TAMPA, Fla. (WFLA) — A hospice care center in Iowa was fined $10,000 for mistakenly pronouncing a 66-year-old woman dead hours before she was found at a funeral home gasping for air in a body bag, according to officials.

A report from the Iowa Department of Inspections and Appeals said the woman was admitted to the Glen Oaks Alzheimer’s Special Care Center in Urbandale on Dec. 20, “due to senile degeneration of the brain.”

Over the next few days, hospice staff recorded the woman’s condition slowly deteriorating.

Her “mouth was open, her eyes were fixed, and there were no breath sounds,” the report said, adding that a nurse was unable to locate the woman’s pulse using her stethoscope.

The nurse “felt” the woman had died and notified a family member and an on-call hospice nurse, according to the report. Hospice staff agreed to call the funeral home.
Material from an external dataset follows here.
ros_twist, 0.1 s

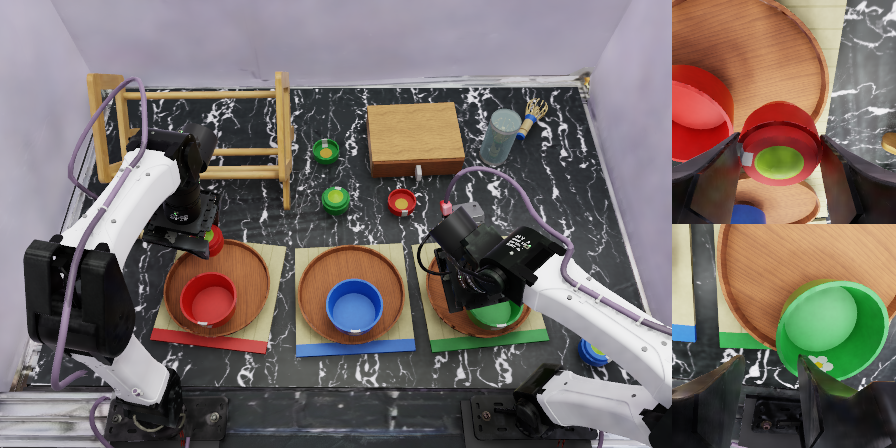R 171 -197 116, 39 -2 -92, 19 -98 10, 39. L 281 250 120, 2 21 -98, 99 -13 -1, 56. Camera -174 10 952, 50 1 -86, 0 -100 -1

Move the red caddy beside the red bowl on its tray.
Nearly two hours later, a funeral director placed the woman’s body on a gurney “inside a cloth bag and zipped it shut.” The funeral director would later tell authorities they did not witness any signs of life at that time.

Approximately two hours and 40 minutes later, funeral home staff unzipped the bag and saw the woman’s “chest moving and she gasped for air. The funeral home then called 911 and hospice.”

At the funeral home, EMS determined the woman was still alive, but noted, “there was no eye movement, no verbal or vocal response, and no motor response.”

The woman was ultimately taken back to the hospice where she passed away two days later with her family at her side.

According to NBC News, a state citation dated Wednesday said the facility “failed to provide adequate direction to ensure appropriate cares and services were provided” and that it failed to ensure she received “dignified treatment and care at end of life.”